今回は、日本の中小企業が直面する5つの危機のうち、「②コスト競争の加速による危機」について、概要と先行企業事例について簡潔にお伝えしましょう。

日本の中小企業の技術レベルは世界でも群を抜いて高く、経営者の経営に関する思想も大変優れていると私は思っています。しかしながら、新製品・サービス開発を 行っていると自負している中小企業でも、既存の製品・サービスの自社開発、もしくは品質・性能のみの改善を、新製品・サービス開発と呼んでいることが多いのも 実態であり、最終的にはコスト競争に陥りがちです。コスト競争から脱するためには、顧客ニーズを自ら発掘し、自社独自の価値を提供できる製品・サービスの開発 が有効です。

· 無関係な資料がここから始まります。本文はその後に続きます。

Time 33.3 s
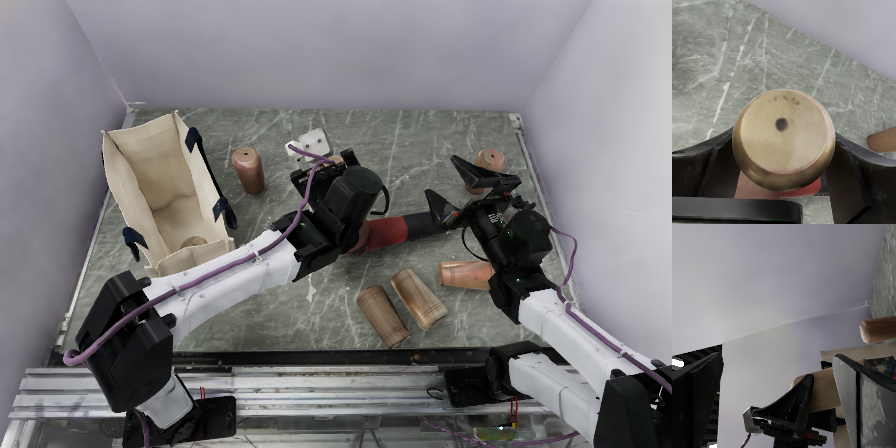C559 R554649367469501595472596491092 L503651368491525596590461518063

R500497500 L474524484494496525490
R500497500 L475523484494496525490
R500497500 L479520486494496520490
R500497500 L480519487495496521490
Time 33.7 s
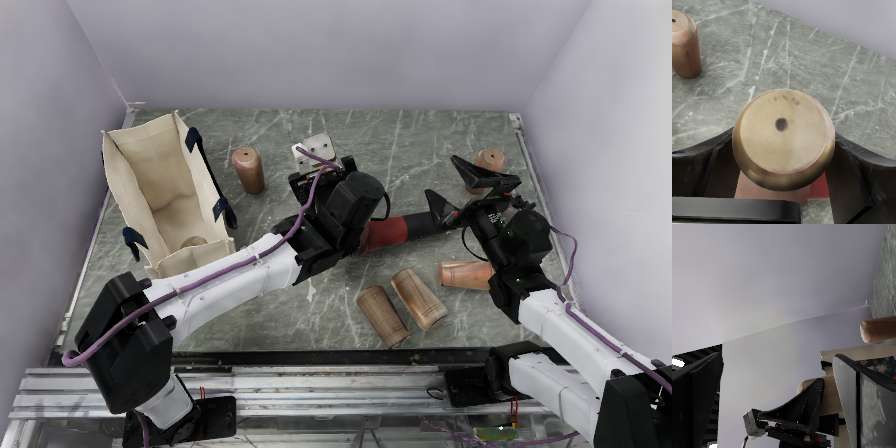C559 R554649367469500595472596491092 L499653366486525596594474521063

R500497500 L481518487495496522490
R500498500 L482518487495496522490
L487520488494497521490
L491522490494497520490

SDGsは2030年までの顧客ニーズの変化が詰まったニーズ集としての役割を担っています。SDGsは17個の目標、169のターゲットという2030年までに顕在化する世界中のニーズを内包しているからです。顧客が次に何を望んでいるのかを見極めるためには、顧客との直接的な対話に加え、その背景にある大きな世界の動きとしてのSDGs を理解することが有効です。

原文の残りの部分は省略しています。